Judging by the graph, most of the points can be classified from our k-means algorithm. With the help of table function, the accuracy of the model can be calculated.
table(irisCluster$cluster,iris$Species)
##
## setosa versicolor virginica
## 1 0 48 14
## 2 0 2 36
## 3 50 0 0
The table numerically illustrates what the graph had shown. All Setosa are classified as a single group. There is some classification variation in Versicolor and even more in Virginia. From the graph, we know that 48 Versicolor and 14 Virginia were classified into cluster one whereas two Versicolor and 36 Virginia were classified into cluster two. As the graph shows that difference between Versicolor and Verginica is smaller than with Setosa, that may explain the variation in the clustering.

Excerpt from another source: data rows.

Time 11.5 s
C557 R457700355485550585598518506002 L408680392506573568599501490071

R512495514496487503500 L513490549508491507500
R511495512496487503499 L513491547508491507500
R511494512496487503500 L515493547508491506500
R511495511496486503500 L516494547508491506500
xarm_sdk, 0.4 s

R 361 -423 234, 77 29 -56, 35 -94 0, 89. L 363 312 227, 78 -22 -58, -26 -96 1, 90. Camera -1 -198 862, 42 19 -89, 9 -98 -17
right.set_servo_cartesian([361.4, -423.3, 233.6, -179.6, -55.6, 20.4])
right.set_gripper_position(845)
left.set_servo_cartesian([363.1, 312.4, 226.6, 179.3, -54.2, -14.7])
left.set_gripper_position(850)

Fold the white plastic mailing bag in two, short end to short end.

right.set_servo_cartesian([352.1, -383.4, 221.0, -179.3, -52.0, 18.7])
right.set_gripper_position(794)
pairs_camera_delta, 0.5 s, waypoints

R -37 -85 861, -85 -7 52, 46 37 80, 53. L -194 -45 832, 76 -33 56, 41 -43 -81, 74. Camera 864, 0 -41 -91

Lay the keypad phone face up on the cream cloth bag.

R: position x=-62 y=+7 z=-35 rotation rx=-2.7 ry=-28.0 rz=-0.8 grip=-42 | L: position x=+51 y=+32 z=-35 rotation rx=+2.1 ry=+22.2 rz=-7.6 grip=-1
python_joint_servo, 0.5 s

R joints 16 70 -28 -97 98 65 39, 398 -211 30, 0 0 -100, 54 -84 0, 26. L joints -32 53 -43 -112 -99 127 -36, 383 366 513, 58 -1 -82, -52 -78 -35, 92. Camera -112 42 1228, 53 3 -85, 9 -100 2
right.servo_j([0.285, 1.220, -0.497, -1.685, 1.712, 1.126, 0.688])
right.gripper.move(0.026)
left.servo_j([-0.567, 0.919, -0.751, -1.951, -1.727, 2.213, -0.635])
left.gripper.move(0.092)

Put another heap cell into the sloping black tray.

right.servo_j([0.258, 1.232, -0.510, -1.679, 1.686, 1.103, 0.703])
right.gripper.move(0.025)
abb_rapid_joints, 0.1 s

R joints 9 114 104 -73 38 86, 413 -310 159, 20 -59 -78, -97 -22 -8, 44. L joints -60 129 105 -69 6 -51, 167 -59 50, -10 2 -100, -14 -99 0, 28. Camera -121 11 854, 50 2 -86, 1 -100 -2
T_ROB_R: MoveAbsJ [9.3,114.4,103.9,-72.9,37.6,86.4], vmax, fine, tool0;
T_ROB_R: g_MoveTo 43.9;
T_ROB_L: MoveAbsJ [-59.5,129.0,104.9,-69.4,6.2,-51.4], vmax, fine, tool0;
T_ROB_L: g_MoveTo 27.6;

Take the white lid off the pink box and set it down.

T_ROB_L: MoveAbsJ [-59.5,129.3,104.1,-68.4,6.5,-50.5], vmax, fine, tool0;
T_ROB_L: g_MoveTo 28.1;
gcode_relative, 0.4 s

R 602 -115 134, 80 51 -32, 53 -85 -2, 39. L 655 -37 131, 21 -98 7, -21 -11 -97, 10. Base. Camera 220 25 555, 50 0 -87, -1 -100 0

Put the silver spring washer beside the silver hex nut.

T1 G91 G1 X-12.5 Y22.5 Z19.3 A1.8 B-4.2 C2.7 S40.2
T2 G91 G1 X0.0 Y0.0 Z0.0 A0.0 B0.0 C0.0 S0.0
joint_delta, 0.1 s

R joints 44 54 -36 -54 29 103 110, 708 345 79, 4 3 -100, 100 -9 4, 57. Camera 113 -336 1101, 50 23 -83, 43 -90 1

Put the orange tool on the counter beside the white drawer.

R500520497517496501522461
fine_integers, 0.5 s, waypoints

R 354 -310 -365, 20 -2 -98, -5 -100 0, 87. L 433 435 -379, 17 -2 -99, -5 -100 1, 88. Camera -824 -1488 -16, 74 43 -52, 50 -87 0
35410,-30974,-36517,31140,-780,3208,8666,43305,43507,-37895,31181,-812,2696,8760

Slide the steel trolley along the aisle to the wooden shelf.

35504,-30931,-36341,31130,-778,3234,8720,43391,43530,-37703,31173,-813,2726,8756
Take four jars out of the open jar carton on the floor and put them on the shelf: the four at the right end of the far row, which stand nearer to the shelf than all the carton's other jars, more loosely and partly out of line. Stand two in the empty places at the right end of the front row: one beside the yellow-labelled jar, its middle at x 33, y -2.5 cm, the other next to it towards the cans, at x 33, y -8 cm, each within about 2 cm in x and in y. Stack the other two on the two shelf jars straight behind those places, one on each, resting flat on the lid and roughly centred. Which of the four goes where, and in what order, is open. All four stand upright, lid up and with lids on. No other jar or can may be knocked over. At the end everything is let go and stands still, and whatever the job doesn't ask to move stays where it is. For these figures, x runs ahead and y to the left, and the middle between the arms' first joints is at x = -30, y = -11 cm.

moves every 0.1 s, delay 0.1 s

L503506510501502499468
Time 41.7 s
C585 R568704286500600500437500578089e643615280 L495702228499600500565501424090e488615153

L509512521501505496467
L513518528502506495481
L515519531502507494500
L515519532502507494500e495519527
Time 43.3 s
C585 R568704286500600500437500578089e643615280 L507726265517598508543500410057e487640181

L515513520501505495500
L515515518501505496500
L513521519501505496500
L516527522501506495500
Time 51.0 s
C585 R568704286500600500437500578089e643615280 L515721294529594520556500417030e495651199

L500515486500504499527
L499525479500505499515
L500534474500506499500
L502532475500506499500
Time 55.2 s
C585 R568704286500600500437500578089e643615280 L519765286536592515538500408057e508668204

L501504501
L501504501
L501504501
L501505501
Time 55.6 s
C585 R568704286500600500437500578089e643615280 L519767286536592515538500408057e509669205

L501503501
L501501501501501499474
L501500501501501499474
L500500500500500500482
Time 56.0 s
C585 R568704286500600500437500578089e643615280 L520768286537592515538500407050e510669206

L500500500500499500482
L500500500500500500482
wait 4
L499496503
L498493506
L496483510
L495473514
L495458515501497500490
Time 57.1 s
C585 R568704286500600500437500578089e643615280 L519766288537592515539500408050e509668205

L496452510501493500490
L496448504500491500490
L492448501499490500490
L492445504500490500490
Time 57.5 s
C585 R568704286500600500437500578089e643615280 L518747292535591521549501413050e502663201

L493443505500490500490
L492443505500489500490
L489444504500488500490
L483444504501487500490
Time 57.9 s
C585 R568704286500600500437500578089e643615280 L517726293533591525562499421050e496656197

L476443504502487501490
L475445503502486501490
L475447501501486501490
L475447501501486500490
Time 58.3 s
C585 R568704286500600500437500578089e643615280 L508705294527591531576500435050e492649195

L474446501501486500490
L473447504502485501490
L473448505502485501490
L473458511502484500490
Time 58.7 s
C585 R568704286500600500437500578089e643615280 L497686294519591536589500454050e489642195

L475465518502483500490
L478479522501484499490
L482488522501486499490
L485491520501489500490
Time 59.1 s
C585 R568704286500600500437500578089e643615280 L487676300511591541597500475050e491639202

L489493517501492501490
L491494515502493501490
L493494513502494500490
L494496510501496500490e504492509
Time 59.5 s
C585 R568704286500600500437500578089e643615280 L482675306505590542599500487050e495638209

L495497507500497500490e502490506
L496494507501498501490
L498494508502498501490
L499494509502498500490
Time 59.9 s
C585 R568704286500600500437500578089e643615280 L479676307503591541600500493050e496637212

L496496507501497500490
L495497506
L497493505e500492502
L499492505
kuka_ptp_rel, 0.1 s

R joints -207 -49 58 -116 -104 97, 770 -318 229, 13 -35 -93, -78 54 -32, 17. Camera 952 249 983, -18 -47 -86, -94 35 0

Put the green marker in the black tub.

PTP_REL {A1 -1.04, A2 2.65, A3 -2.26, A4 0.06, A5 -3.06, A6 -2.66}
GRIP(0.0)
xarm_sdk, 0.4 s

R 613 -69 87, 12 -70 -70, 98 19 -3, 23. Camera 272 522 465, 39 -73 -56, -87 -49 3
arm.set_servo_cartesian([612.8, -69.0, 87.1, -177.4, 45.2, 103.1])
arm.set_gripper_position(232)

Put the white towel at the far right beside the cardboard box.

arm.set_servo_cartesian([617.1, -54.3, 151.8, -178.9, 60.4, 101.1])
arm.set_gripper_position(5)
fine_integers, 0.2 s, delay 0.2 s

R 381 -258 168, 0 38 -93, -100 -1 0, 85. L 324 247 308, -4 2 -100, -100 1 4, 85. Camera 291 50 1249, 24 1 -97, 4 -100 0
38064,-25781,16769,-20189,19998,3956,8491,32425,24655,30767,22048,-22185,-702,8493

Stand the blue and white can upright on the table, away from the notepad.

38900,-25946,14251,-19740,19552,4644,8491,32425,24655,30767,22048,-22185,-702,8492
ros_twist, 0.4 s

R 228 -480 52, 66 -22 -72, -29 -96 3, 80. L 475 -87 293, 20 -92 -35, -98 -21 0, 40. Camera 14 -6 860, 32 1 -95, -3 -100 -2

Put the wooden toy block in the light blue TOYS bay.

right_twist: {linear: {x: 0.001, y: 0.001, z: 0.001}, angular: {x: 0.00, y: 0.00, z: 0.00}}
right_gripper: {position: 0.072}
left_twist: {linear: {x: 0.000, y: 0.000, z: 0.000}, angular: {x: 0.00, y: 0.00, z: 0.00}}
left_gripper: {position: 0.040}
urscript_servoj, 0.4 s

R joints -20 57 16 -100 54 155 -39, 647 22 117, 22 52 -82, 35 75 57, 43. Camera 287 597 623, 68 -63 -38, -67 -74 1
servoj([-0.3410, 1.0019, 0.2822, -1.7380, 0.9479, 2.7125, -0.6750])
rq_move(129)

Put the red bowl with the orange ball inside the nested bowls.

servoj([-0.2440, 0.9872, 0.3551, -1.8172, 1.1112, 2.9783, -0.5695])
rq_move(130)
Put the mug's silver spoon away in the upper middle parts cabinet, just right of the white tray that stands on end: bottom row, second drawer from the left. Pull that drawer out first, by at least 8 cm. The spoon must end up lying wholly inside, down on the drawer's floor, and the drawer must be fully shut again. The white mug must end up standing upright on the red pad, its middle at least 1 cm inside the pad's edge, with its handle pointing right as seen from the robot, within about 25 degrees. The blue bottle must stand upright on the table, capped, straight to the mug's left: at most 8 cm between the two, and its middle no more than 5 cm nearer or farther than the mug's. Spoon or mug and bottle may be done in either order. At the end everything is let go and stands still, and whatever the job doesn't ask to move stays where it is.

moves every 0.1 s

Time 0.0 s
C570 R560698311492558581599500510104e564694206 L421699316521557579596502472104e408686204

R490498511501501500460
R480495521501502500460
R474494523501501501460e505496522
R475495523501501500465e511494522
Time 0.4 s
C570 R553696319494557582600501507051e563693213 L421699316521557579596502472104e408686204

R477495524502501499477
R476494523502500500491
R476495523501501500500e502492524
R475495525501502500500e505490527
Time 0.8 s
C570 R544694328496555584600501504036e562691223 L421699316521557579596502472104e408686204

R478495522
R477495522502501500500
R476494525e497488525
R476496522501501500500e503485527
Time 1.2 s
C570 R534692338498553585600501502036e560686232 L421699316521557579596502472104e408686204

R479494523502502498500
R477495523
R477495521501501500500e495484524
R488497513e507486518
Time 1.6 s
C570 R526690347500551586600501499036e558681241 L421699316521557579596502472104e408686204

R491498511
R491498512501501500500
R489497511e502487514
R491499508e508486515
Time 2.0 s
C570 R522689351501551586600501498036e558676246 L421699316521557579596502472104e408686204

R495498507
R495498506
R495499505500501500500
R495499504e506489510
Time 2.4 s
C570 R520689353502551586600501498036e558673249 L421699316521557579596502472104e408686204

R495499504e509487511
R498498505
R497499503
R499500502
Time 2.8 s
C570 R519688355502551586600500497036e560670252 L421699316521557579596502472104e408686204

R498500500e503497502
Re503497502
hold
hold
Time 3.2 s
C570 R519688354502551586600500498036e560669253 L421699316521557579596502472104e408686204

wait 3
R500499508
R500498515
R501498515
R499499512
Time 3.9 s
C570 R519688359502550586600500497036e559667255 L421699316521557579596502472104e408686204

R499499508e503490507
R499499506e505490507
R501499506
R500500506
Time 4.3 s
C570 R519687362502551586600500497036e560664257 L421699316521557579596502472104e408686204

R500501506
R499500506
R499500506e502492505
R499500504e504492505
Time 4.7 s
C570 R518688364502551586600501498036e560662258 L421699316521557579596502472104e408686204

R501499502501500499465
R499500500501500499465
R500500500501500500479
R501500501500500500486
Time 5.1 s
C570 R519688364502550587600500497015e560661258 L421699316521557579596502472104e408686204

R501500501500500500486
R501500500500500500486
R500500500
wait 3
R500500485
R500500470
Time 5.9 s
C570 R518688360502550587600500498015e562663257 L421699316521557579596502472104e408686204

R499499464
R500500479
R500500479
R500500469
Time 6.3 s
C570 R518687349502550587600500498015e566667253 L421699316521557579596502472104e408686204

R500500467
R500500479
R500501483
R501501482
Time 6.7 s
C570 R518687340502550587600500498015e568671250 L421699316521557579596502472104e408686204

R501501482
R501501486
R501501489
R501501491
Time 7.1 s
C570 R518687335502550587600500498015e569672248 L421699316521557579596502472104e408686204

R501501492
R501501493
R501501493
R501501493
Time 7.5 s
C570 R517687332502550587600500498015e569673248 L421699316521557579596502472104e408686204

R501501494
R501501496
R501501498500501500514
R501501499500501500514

From the graph we can find that cluster one is Versicolor, cluster two is Virginicaand cluster three is Setosa. With the help of this information, we will try to calculate the accuracy of our algorithm.
#Accuracy is the sum of correct observation by the total observation
(50+48+36)/150
## [1] 0.8933333
The model has an accuracy of approximately 90%. With the four observation, it can be concluded that the k-means algorithm did great job in clustering the data.